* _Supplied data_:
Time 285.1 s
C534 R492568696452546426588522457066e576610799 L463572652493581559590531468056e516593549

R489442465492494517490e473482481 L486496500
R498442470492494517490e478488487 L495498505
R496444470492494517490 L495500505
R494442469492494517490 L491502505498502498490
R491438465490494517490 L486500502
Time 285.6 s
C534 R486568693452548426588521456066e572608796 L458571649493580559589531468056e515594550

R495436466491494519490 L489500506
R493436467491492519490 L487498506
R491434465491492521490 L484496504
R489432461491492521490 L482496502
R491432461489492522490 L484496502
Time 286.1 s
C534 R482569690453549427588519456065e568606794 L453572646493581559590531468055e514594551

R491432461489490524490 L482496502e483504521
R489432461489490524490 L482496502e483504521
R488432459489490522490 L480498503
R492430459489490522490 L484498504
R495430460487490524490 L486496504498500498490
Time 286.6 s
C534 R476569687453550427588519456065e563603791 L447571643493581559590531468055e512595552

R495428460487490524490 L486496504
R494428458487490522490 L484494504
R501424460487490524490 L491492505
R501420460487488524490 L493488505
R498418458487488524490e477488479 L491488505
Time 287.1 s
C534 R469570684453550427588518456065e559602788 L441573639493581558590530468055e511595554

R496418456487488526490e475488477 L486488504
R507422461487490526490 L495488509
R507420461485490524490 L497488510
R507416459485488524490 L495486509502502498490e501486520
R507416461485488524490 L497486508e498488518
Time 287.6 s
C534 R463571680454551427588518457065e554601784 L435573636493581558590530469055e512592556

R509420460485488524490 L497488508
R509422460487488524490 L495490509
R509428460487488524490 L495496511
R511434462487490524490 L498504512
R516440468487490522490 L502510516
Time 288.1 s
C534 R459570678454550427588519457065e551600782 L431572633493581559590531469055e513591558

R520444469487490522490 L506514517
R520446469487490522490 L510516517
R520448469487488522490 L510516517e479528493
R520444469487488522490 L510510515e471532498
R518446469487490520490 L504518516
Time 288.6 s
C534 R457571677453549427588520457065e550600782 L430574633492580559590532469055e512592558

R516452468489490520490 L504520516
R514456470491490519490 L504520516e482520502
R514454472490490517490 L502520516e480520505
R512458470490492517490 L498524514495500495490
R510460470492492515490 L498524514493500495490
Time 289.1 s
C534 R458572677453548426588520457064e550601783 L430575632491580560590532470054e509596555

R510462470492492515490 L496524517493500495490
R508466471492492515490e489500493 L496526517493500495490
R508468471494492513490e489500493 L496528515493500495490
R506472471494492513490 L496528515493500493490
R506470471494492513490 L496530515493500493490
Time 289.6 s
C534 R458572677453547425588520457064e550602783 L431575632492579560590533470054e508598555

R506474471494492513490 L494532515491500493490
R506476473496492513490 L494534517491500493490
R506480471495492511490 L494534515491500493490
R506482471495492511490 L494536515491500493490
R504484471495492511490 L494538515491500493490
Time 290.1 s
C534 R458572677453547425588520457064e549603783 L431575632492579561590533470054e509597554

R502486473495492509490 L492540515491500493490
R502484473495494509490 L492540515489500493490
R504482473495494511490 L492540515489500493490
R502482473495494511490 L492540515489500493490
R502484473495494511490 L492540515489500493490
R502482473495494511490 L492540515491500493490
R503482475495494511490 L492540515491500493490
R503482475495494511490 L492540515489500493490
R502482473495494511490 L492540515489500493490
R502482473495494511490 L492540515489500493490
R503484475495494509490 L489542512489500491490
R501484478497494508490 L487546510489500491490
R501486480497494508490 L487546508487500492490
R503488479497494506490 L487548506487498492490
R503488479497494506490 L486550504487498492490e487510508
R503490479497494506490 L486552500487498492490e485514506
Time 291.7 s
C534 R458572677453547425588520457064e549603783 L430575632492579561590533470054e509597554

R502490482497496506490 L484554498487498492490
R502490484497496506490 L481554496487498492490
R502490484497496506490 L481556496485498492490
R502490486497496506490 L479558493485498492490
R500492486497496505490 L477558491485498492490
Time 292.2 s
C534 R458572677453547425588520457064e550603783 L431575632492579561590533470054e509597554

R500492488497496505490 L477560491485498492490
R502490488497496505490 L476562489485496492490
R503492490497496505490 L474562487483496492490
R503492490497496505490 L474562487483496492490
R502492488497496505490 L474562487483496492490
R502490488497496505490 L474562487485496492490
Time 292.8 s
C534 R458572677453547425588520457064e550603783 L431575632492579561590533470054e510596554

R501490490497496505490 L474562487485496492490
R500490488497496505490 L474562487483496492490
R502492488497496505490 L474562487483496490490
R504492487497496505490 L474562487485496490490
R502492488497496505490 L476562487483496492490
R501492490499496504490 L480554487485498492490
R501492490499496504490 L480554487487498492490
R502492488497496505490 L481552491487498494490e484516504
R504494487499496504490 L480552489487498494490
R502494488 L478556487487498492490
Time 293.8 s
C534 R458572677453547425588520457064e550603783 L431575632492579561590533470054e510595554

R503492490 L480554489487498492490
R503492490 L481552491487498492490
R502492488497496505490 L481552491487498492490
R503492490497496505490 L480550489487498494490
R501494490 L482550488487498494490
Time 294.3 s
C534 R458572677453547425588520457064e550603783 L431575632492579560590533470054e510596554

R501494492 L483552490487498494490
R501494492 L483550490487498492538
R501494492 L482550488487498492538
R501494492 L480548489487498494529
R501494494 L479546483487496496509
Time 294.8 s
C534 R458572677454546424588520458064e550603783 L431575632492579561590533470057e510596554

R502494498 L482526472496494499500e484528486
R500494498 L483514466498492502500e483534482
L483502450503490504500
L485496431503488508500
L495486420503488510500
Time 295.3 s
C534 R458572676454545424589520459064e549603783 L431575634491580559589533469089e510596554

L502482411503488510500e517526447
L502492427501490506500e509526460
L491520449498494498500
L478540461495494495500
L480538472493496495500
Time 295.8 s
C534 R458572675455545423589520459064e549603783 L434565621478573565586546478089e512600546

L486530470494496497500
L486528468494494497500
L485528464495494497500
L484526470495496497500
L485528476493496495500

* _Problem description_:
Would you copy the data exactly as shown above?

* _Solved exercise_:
Time 285.1 s
C534 R492568696452546426588522457066e576610799 L463572652493581559590531468056e516593549

R489442465492494517490e473482481 L486496500
R498442470492494517490e478488487 L495498505
R496444470492494517490 L495500505
R494442469492494517490 L491502505498502498490
R491438465490494517490 L486500502
Time 285.6 s
C534 R486568693452548426588521456066e572608796 L458571649493580559589531468056e515594550

R495436466491494519490 L489500506
R493436467491492519490 L487498506
R491434465491492521490 L484496504
R489432461491492521490 L482496502
R491432461489492522490 L484496502
Time 286.1 s
C534 R482569690453549427588519456065e568606794 L453572646493581559590531468055e514594551

R491432461489490524490 L482496502e483504521
R489432461489490524490 L482496502e483504521
R488432459489490522490 L480498503
R492430459489490522490 L484498504
R495430460487490524490 L486496504498500498490
Time 286.6 s
C534 R476569687453550427588519456065e563603791 L447571643493581559590531468055e512595552

R495428460487490524490 L486496504
R494428458487490522490 L484494504
R501424460487490524490 L491492505
R501420460487488524490 L493488505
R498418458487488524490e477488479 L491488505
Time 287.1 s
C534 R469570684453550427588518456065e559602788 L441573639493581558590530468055e511595554

R496418456487488526490e475488477 L486488504
R507422461487490526490 L495488509
R507420461485490524490 L497488510
R507416459485488524490 L495486509502502498490e501486520
R507416461485488524490 L497486508e498488518
Time 287.6 s
C534 R463571680454551427588518457065e554601784 L435573636493581558590530469055e512592556

R509420460485488524490 L497488508
R509422460487488524490 L495490509
R509428460487488524490 L495496511
R511434462487490524490 L498504512
R516440468487490522490 L502510516
Time 288.1 s
C534 R459570678454550427588519457065e551600782 L431572633493581559590531469055e513591558

R520444469487490522490 L506514517
R520446469487490522490 L510516517
R520448469487488522490 L510516517e479528493
R520444469487488522490 L510510515e471532498
R518446469487490520490 L504518516
Time 288.6 s
C534 R457571677453549427588520457065e550600782 L430574633492580559590532469055e512592558

R516452468489490520490 L504520516
R514456470491490519490 L504520516e482520502
R514454472490490517490 L502520516e480520505
R512458470490492517490 L498524514495500495490
R510460470492492515490 L498524514493500495490
Time 289.1 s
C534 R458572677453548426588520457064e550601783 L430575632491580560590532470054e509596555

R510462470492492515490 L496524517493500495490
R508466471492492515490e489500493 L496526517493500495490
R508468471494492513490e489500493 L496528515493500495490
R506472471494492513490 L496528515493500493490
R506470471494492513490 L496530515493500493490
Time 289.6 s
C534 R458572677453547425588520457064e550602783 L431575632492579560590533470054e508598555

R506474471494492513490 L494532515491500493490
R506476473496492513490 L494534517491500493490
R506480471495492511490 L494534515491500493490
R506482471495492511490 L494536515491500493490
R504484471495492511490 L494538515491500493490
Time 290.1 s
C534 R458572677453547425588520457064e549603783 L431575632492579561590533470054e509597554

R502486473495492509490 L492540515491500493490
R502484473495494509490 L492540515489500493490
R504482473495494511490 L492540515489500493490
R502482473495494511490 L492540515489500493490
R502484473495494511490 L492540515489500493490
R502482473495494511490 L492540515491500493490
R503482475495494511490 L492540515491500493490
R503482475495494511490 L492540515489500493490
R502482473495494511490 L492540515489500493490
R502482473495494511490 L492540515489500493490
R503484475495494509490 L489542512489500491490
R501484478497494508490 L487546510489500491490
R501486480497494508490 L487546508487500492490
R503488479497494506490 L487548506487498492490
R503488479497494506490 L486550504487498492490e487510508
R503490479497494506490 L486552500487498492490e485514506
Time 291.7 s
C534 R458572677453547425588520457064e549603783 L430575632492579561590533470054e509597554

R502490482497496506490 L484554498487498492490
R502490484497496506490 L481554496487498492490
R502490484497496506490 L481556496485498492490
R502490486497496506490 L479558493485498492490
R500492486497496505490 L477558491485498492490
Time 292.2 s
C534 R458572677453547425588520457064e550603783 L431575632492579561590533470054e509597554

R500492488497496505490 L477560491485498492490
R502490488497496505490 L476562489485496492490
R503492490497496505490 L474562487483496492490
R503492490497496505490 L474562487483496492490
R502492488497496505490 L474562487483496492490
R502490488497496505490 L474562487485496492490
Time 292.8 s
C534 R458572677453547425588520457064e550603783 L431575632492579561590533470054e510596554

R501490490497496505490 L474562487485496492490
R500490488497496505490 L474562487483496492490
R502492488497496505490 L474562487483496490490
R504492487497496505490 L474562487485496490490
R502492488497496505490 L476562487483496492490
R501492490499496504490 L480554487485498492490
R501492490499496504490 L480554487487498492490
R502492488497496505490 L481552491487498494490e484516504
R504494487499496504490 L480552489487498494490
R502494488 L478556487487498492490
Time 293.8 s
C534 R458572677453547425588520457064e550603783 L431575632492579561590533470054e510595554

R503492490 L480554489487498492490
R503492490 L481552491487498492490
R502492488497496505490 L481552491487498492490
R503492490497496505490 L480550489487498494490
R501494490 L482550488487498494490
Time 294.3 s
C534 R458572677453547425588520457064e550603783 L431575632492579560590533470054e510596554

R501494492 L483552490487498494490
R501494492 L483550490487498492538
R501494492 L482550488487498492538
R501494492 L480548489487498494529
R501494494 L479546483487496496509
Time 294.8 s
C534 R458572677454546424588520458064e550603783 L431575632492579561590533470057e510596554

R502494498 L482526472496494499500e484528486
R500494498 L483514466498492502500e483534482
L483502450503490504500
L485496431503488508500
L495486420503488510500
Time 295.3 s
C534 R458572676454545424589520459064e549603783 L431575634491580559589533469089e510596554

L502482411503488510500e517526447
L502492427501490506500e509526460
L491520449498494498500
L478540461495494495500
L480538472493496495500
Time 295.8 s
C534 R458572675455545423589520459064e549603783 L434565621478573565586546478089e512600546

L486530470494496497500
L486528468494494497500
L485528464495494497500
L484526470495496497500
L485528476493496495500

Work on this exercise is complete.